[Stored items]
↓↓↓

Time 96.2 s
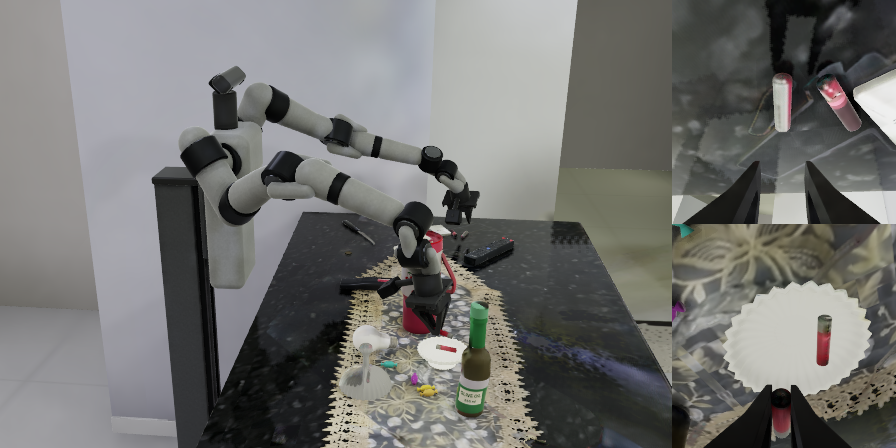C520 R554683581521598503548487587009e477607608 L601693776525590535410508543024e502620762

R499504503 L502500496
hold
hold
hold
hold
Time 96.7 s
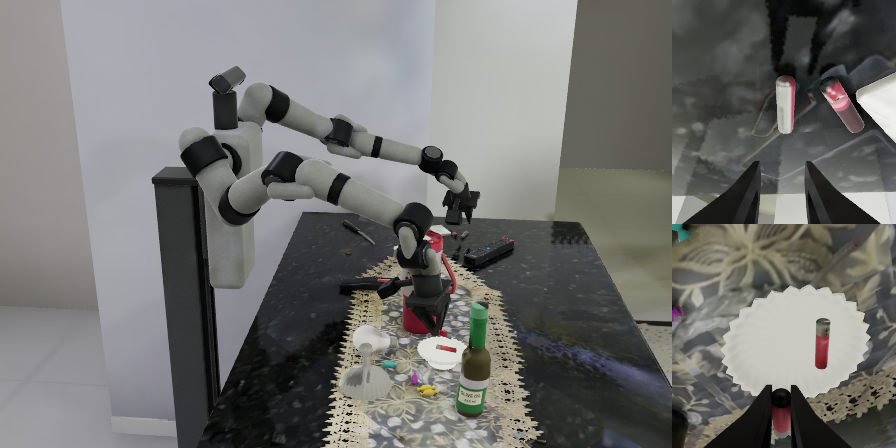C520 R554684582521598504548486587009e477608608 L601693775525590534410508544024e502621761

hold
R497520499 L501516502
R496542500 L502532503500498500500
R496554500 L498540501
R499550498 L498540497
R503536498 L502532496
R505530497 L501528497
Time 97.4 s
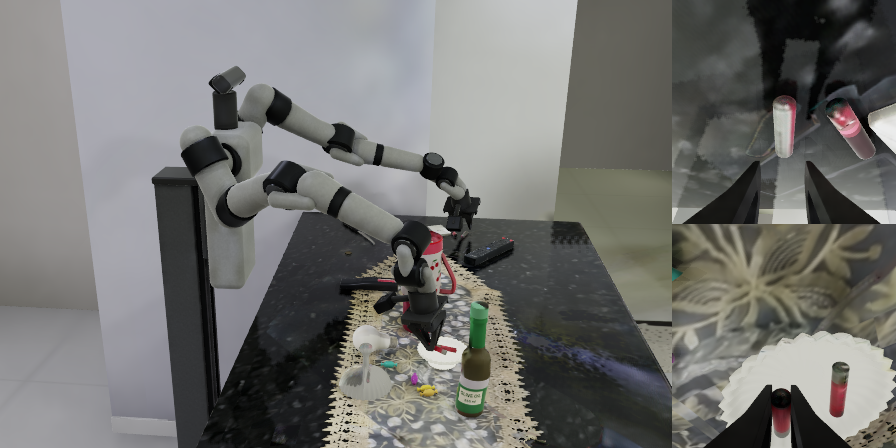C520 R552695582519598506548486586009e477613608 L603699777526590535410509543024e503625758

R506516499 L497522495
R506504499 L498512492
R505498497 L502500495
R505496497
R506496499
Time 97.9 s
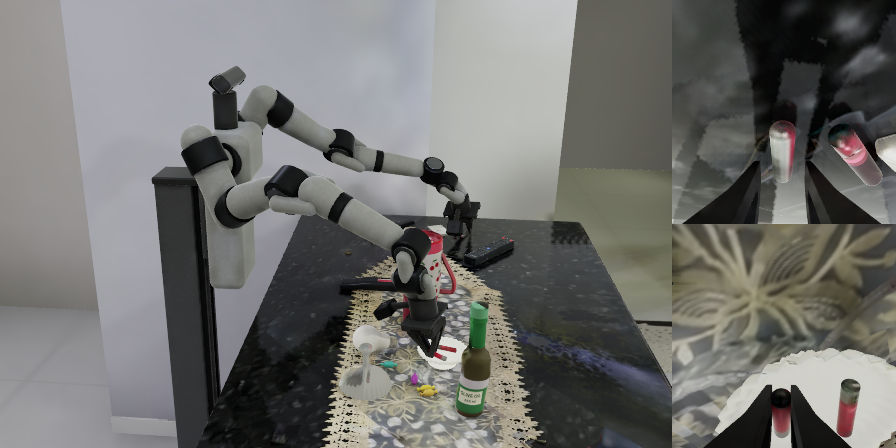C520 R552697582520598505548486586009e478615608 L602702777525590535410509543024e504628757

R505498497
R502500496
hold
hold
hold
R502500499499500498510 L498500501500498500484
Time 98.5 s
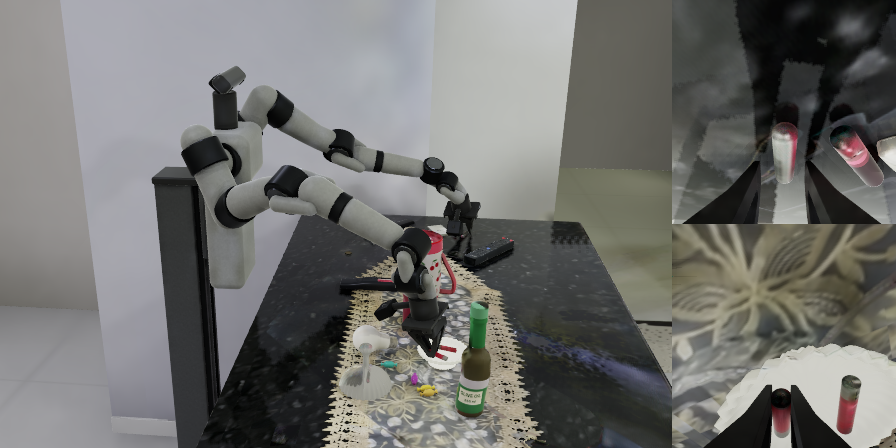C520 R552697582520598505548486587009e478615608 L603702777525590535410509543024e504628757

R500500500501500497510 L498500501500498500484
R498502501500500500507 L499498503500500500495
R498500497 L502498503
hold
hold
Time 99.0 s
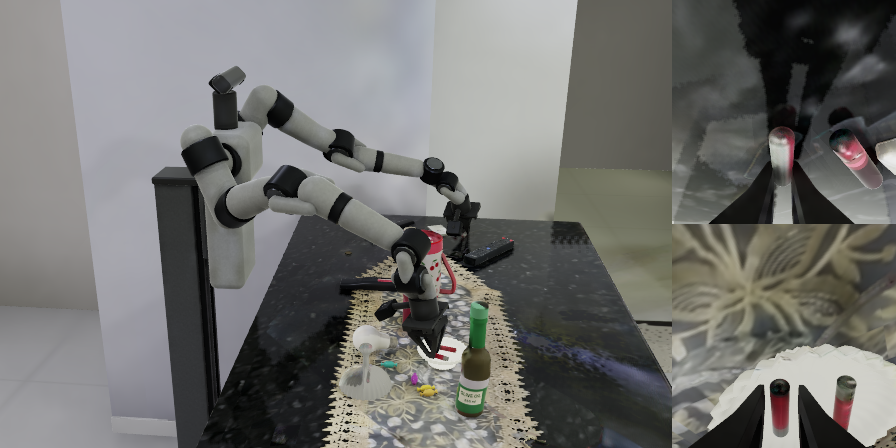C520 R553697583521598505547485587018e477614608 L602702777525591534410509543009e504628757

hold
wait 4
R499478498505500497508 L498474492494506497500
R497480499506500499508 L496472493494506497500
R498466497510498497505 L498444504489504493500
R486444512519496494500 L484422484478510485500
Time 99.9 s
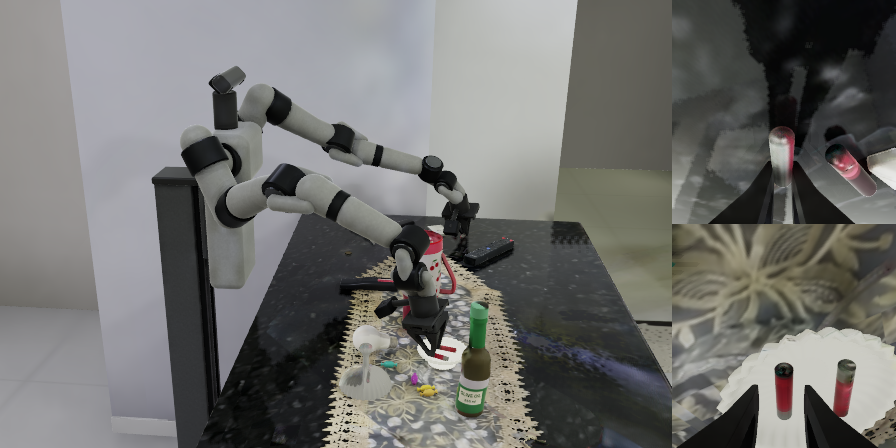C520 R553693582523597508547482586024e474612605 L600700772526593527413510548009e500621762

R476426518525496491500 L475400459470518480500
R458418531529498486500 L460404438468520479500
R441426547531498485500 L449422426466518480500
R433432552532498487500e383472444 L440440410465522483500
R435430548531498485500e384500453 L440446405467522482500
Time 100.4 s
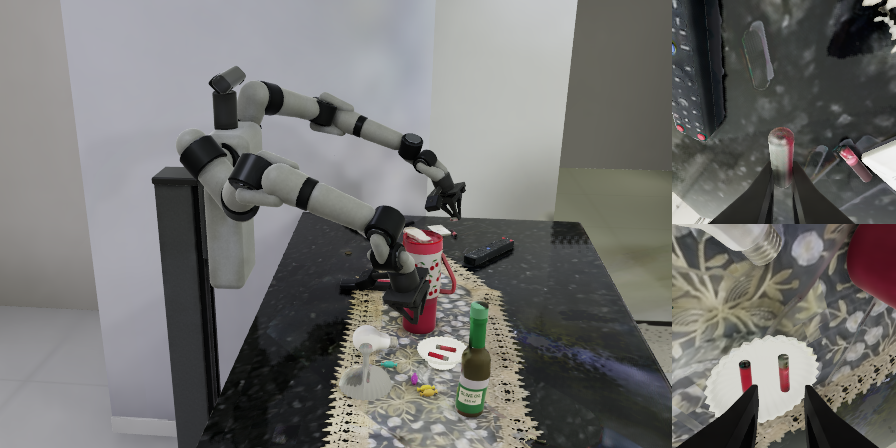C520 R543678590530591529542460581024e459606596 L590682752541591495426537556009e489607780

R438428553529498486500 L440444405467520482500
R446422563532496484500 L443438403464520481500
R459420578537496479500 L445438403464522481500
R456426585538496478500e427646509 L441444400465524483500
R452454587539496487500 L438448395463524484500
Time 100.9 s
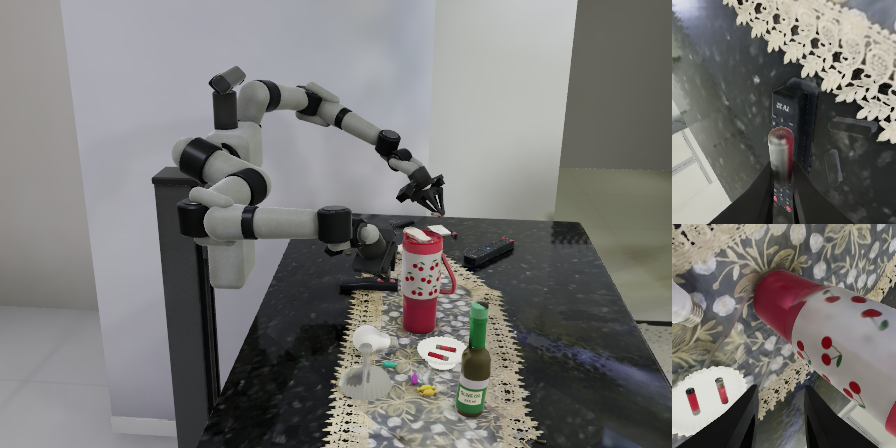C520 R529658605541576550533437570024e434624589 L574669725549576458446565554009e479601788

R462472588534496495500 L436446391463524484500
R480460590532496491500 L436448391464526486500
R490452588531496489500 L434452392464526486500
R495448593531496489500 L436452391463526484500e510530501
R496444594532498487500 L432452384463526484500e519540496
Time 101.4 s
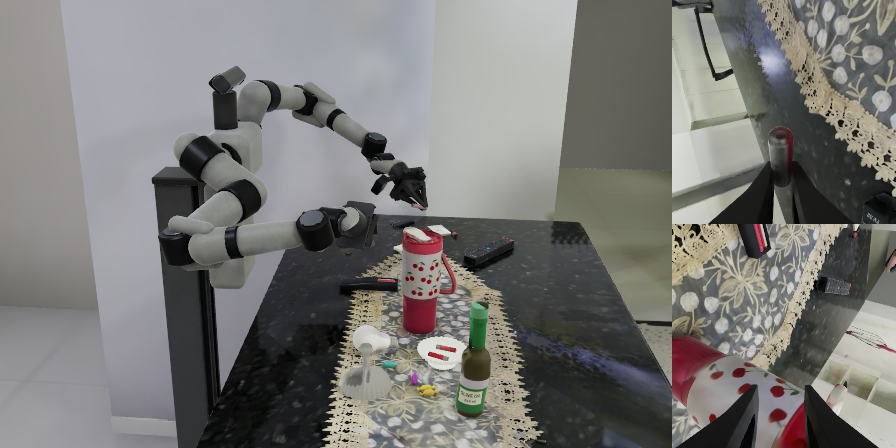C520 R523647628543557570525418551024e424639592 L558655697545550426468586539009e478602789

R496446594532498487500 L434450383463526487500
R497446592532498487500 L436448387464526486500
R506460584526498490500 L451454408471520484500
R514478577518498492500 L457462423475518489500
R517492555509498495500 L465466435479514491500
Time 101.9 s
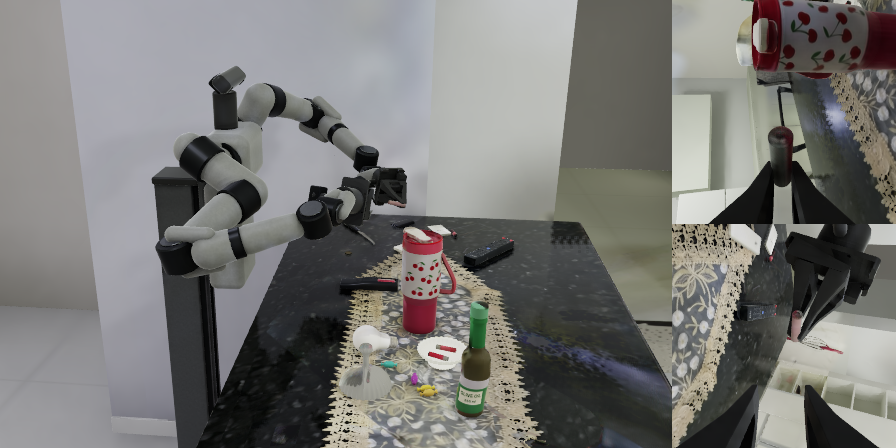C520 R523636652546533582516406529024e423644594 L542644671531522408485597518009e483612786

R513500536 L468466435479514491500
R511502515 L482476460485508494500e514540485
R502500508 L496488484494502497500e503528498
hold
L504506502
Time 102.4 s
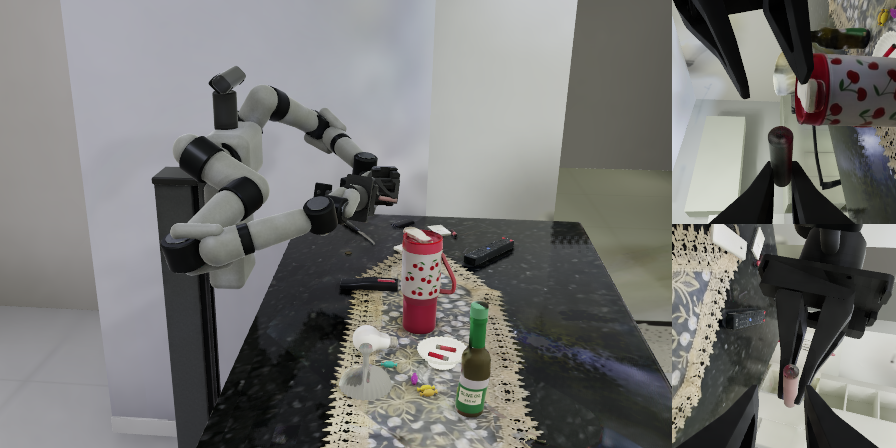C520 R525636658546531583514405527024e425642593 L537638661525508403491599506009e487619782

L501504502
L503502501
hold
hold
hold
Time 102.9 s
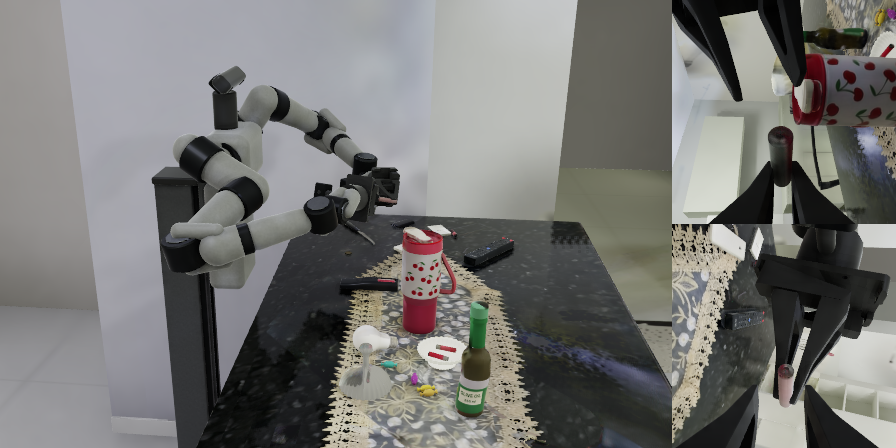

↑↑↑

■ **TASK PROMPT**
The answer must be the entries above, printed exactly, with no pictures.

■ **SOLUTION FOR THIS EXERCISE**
Time 96.2 s
C520 R554683581521598503548487587009e477607608 L601693776525590535410508543024e502620762

R499504503 L502500496
hold
hold
hold
hold
Time 96.7 s
C520 R554684582521598504548486587009e477608608 L601693775525590534410508544024e502621761

hold
R497520499 L501516502
R496542500 L502532503500498500500
R496554500 L498540501
R499550498 L498540497
R503536498 L502532496
R505530497 L501528497
Time 97.4 s
C520 R552695582519598506548486586009e477613608 L603699777526590535410509543024e503625758

R506516499 L497522495
R506504499 L498512492
R505498497 L502500495
R505496497
R506496499
Time 97.9 s
C520 R552697582520598505548486586009e478615608 L602702777525590535410509543024e504628757

R505498497
R502500496
hold
hold
hold
R502500499499500498510 L498500501500498500484
Time 98.5 s
C520 R552697582520598505548486587009e478615608 L603702777525590535410509543024e504628757

R500500500501500497510 L498500501500498500484
R498502501500500500507 L499498503500500500495
R498500497 L502498503
hold
hold
Time 99.0 s
C520 R553697583521598505547485587018e477614608 L602702777525591534410509543009e504628757

hold
wait 4
R499478498505500497508 L498474492494506497500
R497480499506500499508 L496472493494506497500
R498466497510498497505 L498444504489504493500
R486444512519496494500 L484422484478510485500
Time 99.9 s
C520 R553693582523597508547482586024e474612605 L600700772526593527413510548009e500621762

R476426518525496491500 L475400459470518480500
R458418531529498486500 L460404438468520479500
R441426547531498485500 L449422426466518480500
R433432552532498487500e383472444 L440440410465522483500
R435430548531498485500e384500453 L440446405467522482500
Time 100.4 s
C520 R543678590530591529542460581024e459606596 L590682752541591495426537556009e489607780

R438428553529498486500 L440444405467520482500
R446422563532496484500 L443438403464520481500
R459420578537496479500 L445438403464522481500
R456426585538496478500e427646509 L441444400465524483500
R452454587539496487500 L438448395463524484500
Time 100.9 s
C520 R529658605541576550533437570024e434624589 L574669725549576458446565554009e479601788

R462472588534496495500 L436446391463524484500
R480460590532496491500 L436448391464526486500
R490452588531496489500 L434452392464526486500
R495448593531496489500 L436452391463526484500e510530501
R496444594532498487500 L432452384463526484500e519540496
Time 101.4 s
C520 R523647628543557570525418551024e424639592 L558655697545550426468586539009e478602789

R496446594532498487500 L434450383463526487500
R497446592532498487500 L436448387464526486500
R506460584526498490500 L451454408471520484500
R514478577518498492500 L457462423475518489500
R517492555509498495500 L465466435479514491500
Time 101.9 s
C520 R523636652546533582516406529024e423644594 L542644671531522408485597518009e483612786

R513500536 L468466435479514491500
R511502515 L482476460485508494500e514540485
R502500508 L496488484494502497500e503528498
hold
L504506502
Time 102.4 s
C520 R525636658546531583514405527024e425642593 L537638661525508403491599506009e487619782

L501504502
L503502501
hold
hold
hold
Time 102.9 s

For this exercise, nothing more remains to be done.